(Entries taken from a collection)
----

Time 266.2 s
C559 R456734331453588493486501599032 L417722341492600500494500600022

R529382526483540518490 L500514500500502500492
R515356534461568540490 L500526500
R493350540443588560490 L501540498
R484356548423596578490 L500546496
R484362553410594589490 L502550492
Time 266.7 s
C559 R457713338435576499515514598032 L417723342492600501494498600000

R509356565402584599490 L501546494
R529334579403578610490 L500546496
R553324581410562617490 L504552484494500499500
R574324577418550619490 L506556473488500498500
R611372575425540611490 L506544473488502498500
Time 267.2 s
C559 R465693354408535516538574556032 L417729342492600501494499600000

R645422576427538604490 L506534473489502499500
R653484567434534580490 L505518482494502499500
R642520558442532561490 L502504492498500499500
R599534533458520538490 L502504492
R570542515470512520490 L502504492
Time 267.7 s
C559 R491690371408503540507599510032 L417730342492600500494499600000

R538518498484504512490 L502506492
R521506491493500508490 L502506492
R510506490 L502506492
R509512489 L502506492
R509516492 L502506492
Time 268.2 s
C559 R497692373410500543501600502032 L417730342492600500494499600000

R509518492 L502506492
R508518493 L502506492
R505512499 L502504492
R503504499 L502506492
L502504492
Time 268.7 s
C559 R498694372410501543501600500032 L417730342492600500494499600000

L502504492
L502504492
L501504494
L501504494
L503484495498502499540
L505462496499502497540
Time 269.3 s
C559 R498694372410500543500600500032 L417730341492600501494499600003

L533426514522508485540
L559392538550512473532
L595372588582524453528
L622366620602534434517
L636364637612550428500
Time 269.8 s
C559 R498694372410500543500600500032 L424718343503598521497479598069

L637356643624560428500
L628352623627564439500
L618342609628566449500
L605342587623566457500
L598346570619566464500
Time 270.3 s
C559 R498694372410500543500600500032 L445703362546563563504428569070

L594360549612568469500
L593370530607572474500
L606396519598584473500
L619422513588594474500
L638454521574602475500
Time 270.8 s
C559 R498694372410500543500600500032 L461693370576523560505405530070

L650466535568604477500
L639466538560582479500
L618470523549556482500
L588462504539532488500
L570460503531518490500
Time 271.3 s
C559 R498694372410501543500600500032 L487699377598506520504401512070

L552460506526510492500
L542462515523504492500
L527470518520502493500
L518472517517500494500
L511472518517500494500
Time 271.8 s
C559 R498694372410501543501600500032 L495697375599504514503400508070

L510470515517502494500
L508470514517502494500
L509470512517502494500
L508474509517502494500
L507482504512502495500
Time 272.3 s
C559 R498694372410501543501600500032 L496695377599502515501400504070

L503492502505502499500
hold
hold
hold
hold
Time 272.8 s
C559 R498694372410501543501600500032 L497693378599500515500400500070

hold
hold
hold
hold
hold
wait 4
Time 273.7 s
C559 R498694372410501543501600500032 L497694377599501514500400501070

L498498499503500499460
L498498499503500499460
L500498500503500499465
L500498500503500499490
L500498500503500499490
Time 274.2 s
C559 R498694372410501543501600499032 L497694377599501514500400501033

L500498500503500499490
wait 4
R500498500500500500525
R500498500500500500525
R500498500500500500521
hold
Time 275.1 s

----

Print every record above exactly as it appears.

Time 266.2 s
C559 R456734331453588493486501599032 L417722341492600500494500600022

R529382526483540518490 L500514500500502500492
R515356534461568540490 L500526500
R493350540443588560490 L501540498
R484356548423596578490 L500546496
R484362553410594589490 L502550492
Time 266.7 s
C559 R457713338435576499515514598032 L417723342492600501494498600000

R509356565402584599490 L501546494
R529334579403578610490 L500546496
R553324581410562617490 L504552484494500499500
R574324577418550619490 L506556473488500498500
R611372575425540611490 L506544473488502498500
Time 267.2 s
C559 R465693354408535516538574556032 L417729342492600501494499600000

R645422576427538604490 L506534473489502499500
R653484567434534580490 L505518482494502499500
R642520558442532561490 L502504492498500499500
R599534533458520538490 L502504492
R570542515470512520490 L502504492
Time 267.7 s
C559 R491690371408503540507599510032 L417730342492600500494499600000

R538518498484504512490 L502506492
R521506491493500508490 L502506492
R510506490 L502506492
R509512489 L502506492
R509516492 L502506492
Time 268.2 s
C559 R497692373410500543501600502032 L417730342492600500494499600000

R509518492 L502506492
R508518493 L502506492
R505512499 L502504492
R503504499 L502506492
L502504492
Time 268.7 s
C559 R498694372410501543501600500032 L417730342492600500494499600000

L502504492
L502504492
L501504494
L501504494
L503484495498502499540
L505462496499502497540
Time 269.3 s
C559 R498694372410500543500600500032 L417730341492600501494499600003

L533426514522508485540
L559392538550512473532
L595372588582524453528
L622366620602534434517
L636364637612550428500
Time 269.8 s
C559 R498694372410500543500600500032 L424718343503598521497479598069

L637356643624560428500
L628352623627564439500
L618342609628566449500
L605342587623566457500
L598346570619566464500
Time 270.3 s
C559 R498694372410500543500600500032 L445703362546563563504428569070

L594360549612568469500
L593370530607572474500
L606396519598584473500
L619422513588594474500
L638454521574602475500
Time 270.8 s
C559 R498694372410500543500600500032 L461693370576523560505405530070

L650466535568604477500
L639466538560582479500
L618470523549556482500
L588462504539532488500
L570460503531518490500
Time 271.3 s
C559 R498694372410501543500600500032 L487699377598506520504401512070

L552460506526510492500
L542462515523504492500
L527470518520502493500
L518472517517500494500
L511472518517500494500
Time 271.8 s
C559 R498694372410501543501600500032 L495697375599504514503400508070

L510470515517502494500
L508470514517502494500
L509470512517502494500
L508474509517502494500
L507482504512502495500
Time 272.3 s
C559 R498694372410501543501600500032 L496695377599502515501400504070

L503492502505502499500
hold
hold
hold
hold
Time 272.8 s
C559 R498694372410501543501600500032 L497693378599500515500400500070

hold
hold
hold
hold
hold
wait 4
Time 273.7 s
C559 R498694372410501543501600500032 L497694377599501514500400501070

L498498499503500499460
L498498499503500499460
L500498500503500499465
L500498500503500499490
L500498500503500499490
Time 274.2 s
C559 R498694372410501543501600499032 L497694377599501514500400501033

L500498500503500499490
wait 4
R500498500500500500525
R500498500500500500525
R500498500500500500521
hold
Time 275.1 s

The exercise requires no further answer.